No. 18 – PAOK Thessaloniki
- Position: Small forward / power forward
- League: Greek Basketball League EuroCup

Personal information
- Born: September 8, 1995 (age 30) Chalkida, Greece
- Listed height: 6 ft 7 in (2.01 m)
- Listed weight: 216 lb (98 kg)

Career information
- NBA draft: 2017: undrafted
- Playing career: 2011–present

Career history
- 2011–2013: AGE Chalkida
- 2013–2014: Ikaros Chalkidas
- 2014–2015: Psychiko
- 2015–2016: Pagrati
- 2016–2017: Ionikos Nikaias
- 2017–2018: Ethnikos Piraeus
- 2018–2019: Diagoras Dryopideon
- 2019–2020: Panathinaikos
- 2020–2022: Lavrio
- 2022: AEK Athens
- 2022–2023: Peristeri
- 2023–2024: Aris Thessaloniki
- 2024–present: PAOK Thessaloniki

Career highlights
- Greek League champion (2020);

= Nikos Persidis =

Greek basketball player (born 1995)

Nikolaos Persidis (Greek: Νικόλαος "Νίκος" Περσίδης; born September 8, 1995) is a Greek professional basketball player for PAOK Thessaloniki of the Greek Basketball League (GBL) and EuroCup He is a 2.01 m tall forward.

==Professional career==
Persidis began his club career, while still being a student, in 2011, with the Greek club AGE Chalkida. In 2013, Ikaros Chalkidas's head coach Georgios Kalafatakis, picked him to join the team that year. In that season, the club played in Chalkida, instead of its regular home of Kallithea. Persidis then spent a season with the Greek club Psychiko Athens. After that, he played with the Greek clubs Pagrati Athens and Ionikos Nikaias. With Ionikos Nikaias, he started to receive major playing time.

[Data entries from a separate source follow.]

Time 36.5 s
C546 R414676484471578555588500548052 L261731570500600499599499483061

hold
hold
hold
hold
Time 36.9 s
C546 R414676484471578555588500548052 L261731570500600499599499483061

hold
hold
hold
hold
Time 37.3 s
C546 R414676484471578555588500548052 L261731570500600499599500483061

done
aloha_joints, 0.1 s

For the 2017–18 season, Persidis moved to Ethnikos Piraeus, which he helped to lead to the Greek 2nd division's playoffs. During that season, he appeared in 32 games, and he averaged 5.6 points and 4.3 rebounds, in 18 minutes played per game. In the following season, Persidis played with the Greek 2nd division club Diagoras Dryopideon. With Diagoras, he appeared in 29 games, and averaged 6.2 points and 4 rebounds, in 16.5 minutes played per game.

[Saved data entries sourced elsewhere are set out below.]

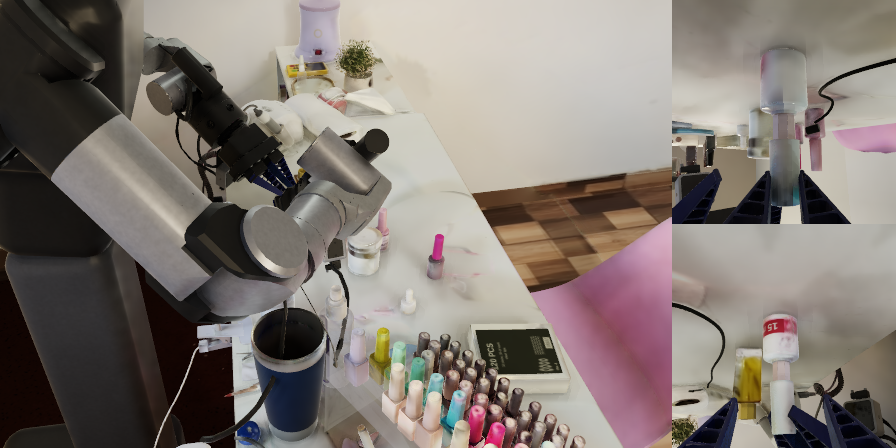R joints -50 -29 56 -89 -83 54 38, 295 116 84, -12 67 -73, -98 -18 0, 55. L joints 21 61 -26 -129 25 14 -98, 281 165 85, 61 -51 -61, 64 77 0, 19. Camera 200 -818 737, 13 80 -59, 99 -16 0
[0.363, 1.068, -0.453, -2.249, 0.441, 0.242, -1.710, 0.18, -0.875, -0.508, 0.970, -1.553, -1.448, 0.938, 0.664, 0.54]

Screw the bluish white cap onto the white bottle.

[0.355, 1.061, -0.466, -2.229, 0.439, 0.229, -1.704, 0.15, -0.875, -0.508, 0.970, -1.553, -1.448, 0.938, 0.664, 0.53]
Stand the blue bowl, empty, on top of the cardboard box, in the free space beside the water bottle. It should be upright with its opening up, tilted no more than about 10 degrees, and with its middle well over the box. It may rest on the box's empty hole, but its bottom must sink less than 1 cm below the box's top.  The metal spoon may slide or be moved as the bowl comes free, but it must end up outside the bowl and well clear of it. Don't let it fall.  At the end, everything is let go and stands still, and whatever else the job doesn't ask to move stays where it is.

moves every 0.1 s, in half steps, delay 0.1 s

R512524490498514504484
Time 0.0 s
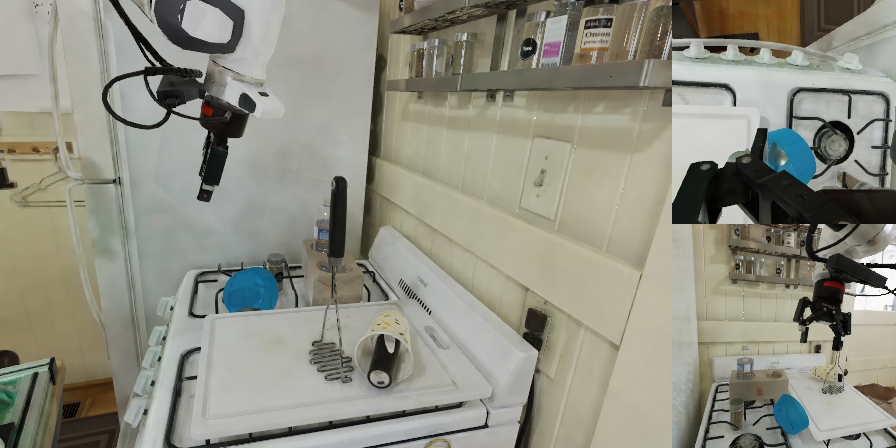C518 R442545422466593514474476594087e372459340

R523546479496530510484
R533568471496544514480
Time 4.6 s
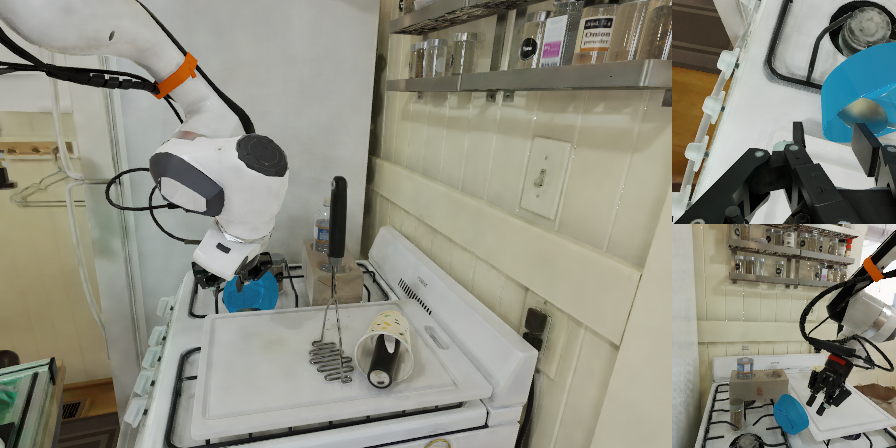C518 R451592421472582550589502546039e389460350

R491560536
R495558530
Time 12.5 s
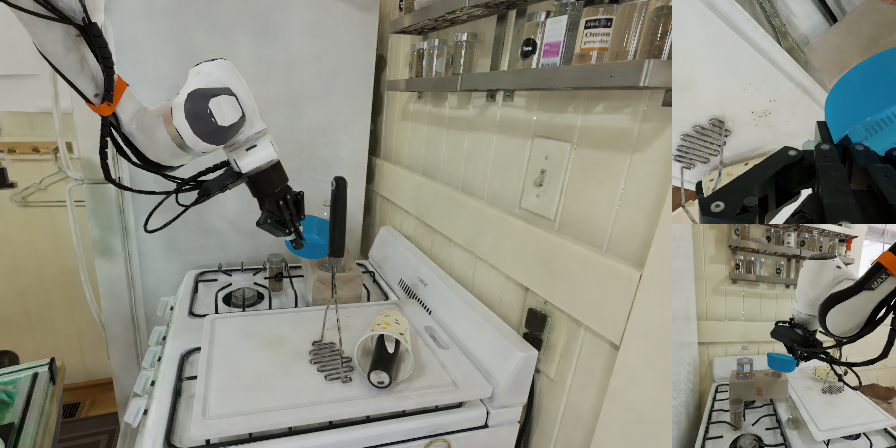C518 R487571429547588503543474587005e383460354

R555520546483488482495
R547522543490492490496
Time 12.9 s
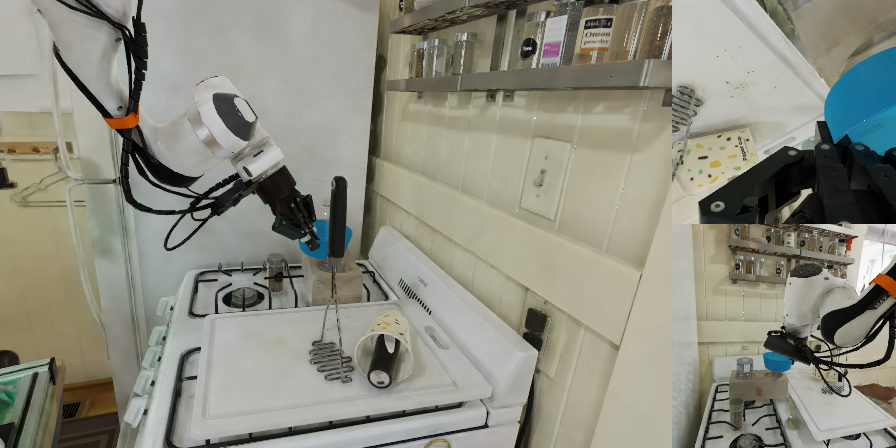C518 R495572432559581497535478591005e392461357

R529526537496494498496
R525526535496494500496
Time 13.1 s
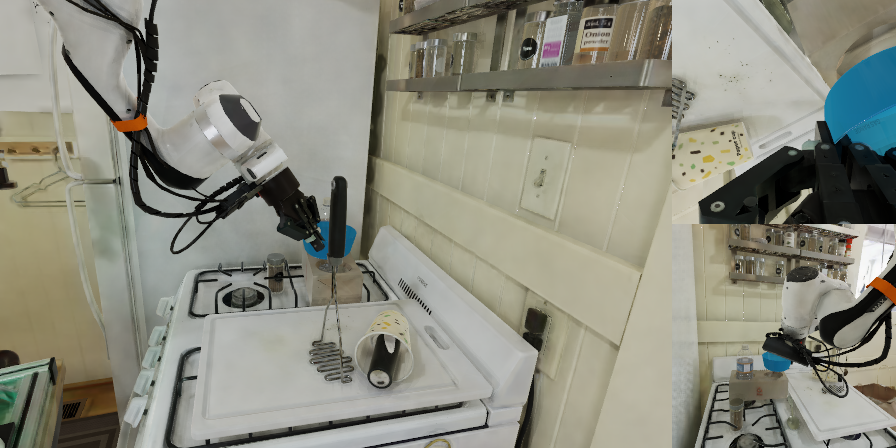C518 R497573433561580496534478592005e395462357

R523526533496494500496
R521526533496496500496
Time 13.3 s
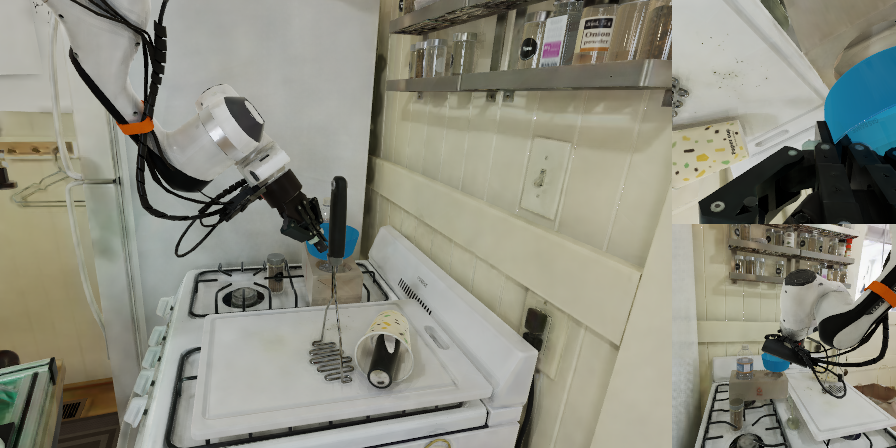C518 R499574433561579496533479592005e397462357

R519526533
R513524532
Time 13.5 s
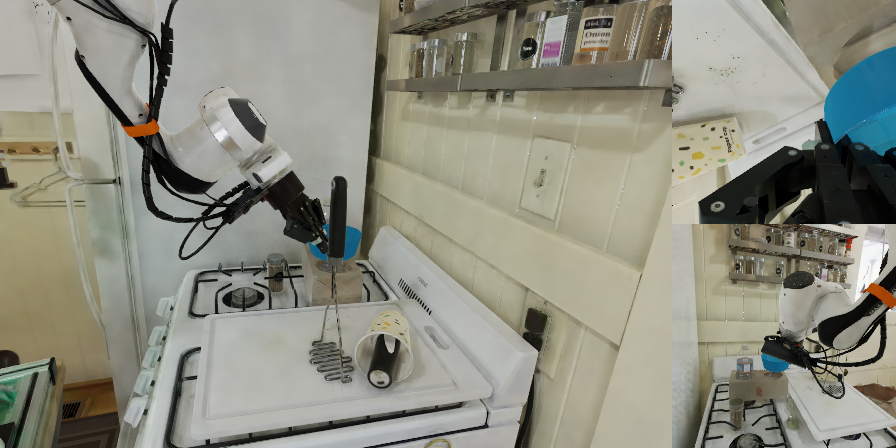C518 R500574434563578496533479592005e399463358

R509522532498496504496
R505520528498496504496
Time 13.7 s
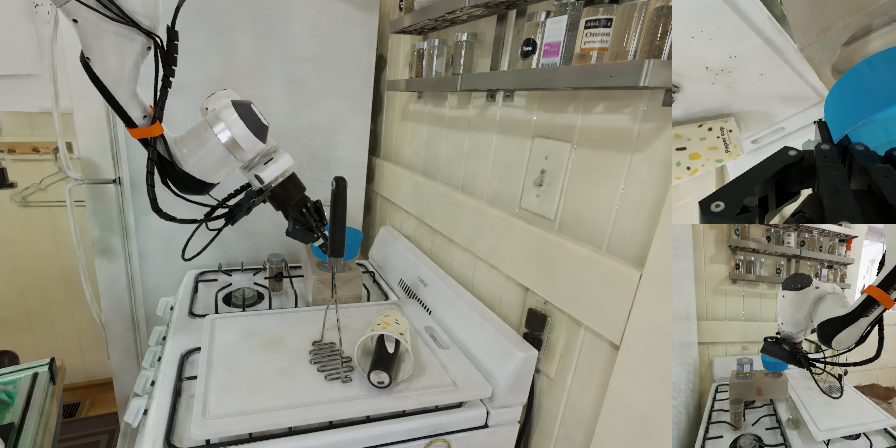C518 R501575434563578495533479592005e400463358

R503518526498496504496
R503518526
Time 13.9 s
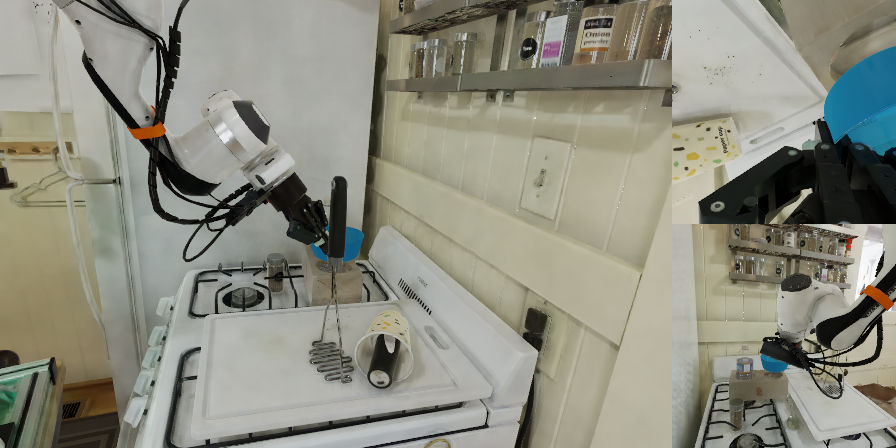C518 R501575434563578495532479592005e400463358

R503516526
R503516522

Persidis' performances with Diagoras were noticed by the coaching and scouting staff of the Greek EuroLeague club Panathinaikos Athens. Eventually, Persidis joined the "Greens" team in the summer of 2019. He was primarily signed by the team to be used as an ancillary practice squad player, along with Kostas Papadakis, who would also have a similar role on the team.

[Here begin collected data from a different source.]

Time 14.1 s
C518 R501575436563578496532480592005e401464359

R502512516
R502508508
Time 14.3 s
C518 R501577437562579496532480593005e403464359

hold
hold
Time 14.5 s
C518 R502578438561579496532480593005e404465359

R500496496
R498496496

On December 26, 2020, Persidis moved to Lavrio for the rest of the season. In 15 games, he averaged 2 points and 1.3 rebounds in under 10 minutes per contest. In 23 league games during the 2021-22 campaign, Persidis averaged an improved 4.5 points and 2.2 rebounds, playing around 15 minutes per contest.

On July 13, 2022, Persidis signed a one-year contract with AEK Athens. On December 15, 2022, Persidis' contract was terminated by mutual consent. Two days later, he signed with Peristeri Athens for the rest of the season. In 17 domestic Greek league games, he averaged 1.5 points and 1 rebound, while playing around 8 minutes per contest.

On July 4, 2023, Persidis signed a two-year deal with Aris Thessaloniki. On July 11, 2024, he was released from Aris.

In 2024, he joined PAOK. On 4 July 2025, he renewed his contract for the 2025–26 season. In July 2026, Persidis extended his contract with PAOK through 2028.

==National team career==
Persidis was selected to the Greek national 3x3 team for the 2018 Mediterranean Games, which took place in Tarragona, Spain.